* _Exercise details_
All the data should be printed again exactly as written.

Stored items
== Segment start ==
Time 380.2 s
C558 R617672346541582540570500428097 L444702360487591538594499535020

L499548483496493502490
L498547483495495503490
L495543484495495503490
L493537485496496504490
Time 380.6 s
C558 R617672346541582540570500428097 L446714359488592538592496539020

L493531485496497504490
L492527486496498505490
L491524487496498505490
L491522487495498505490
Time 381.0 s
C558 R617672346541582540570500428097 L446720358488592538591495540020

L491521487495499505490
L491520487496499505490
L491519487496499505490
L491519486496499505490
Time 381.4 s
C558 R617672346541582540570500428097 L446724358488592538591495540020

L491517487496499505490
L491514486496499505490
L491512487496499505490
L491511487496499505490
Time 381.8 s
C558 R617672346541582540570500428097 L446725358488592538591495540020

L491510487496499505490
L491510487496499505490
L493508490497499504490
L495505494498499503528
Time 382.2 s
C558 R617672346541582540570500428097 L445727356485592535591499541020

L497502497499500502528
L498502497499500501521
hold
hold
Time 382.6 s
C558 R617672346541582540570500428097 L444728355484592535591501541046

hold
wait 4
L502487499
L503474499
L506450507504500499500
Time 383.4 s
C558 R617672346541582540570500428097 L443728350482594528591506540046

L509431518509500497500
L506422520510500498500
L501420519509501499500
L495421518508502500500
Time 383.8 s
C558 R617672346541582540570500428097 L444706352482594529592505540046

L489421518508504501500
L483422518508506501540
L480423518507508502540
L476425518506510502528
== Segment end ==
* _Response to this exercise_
Time 380.2 s
C558 R617672346541582540570500428097 L444702360487591538594499535020

L499548483496493502490
L498547483495495503490
L495543484495495503490
L493537485496496504490
Time 380.6 s
C558 R617672346541582540570500428097 L446714359488592538592496539020

L493531485496497504490
L492527486496498505490
L491524487496498505490
L491522487495498505490
Time 381.0 s
C558 R617672346541582540570500428097 L446720358488592538591495540020

L491521487495499505490
L491520487496499505490
L491519487496499505490
L491519486496499505490
Time 381.4 s
C558 R617672346541582540570500428097 L446724358488592538591495540020

L491517487496499505490
L491514486496499505490
L491512487496499505490
L491511487496499505490
Time 381.8 s
C558 R617672346541582540570500428097 L446725358488592538591495540020

L491510487496499505490
L491510487496499505490
L493508490497499504490
L495505494498499503528
Time 382.2 s
C558 R617672346541582540570500428097 L445727356485592535591499541020

L497502497499500502528
L498502497499500501521
hold
hold
Time 382.6 s
C558 R617672346541582540570500428097 L444728355484592535591501541046

hold
wait 4
L502487499
L503474499
L506450507504500499500
Time 383.4 s
C558 R617672346541582540570500428097 L443728350482594528591506540046

L509431518509500497500
L506422520510500498500
L501420519509501499500
L495421518508502500500
Time 383.8 s
C558 R617672346541582540570500428097 L444706352482594529592505540046

L489421518508504501500
L483422518508506501540
L480423518507508502540
L476425518506510502528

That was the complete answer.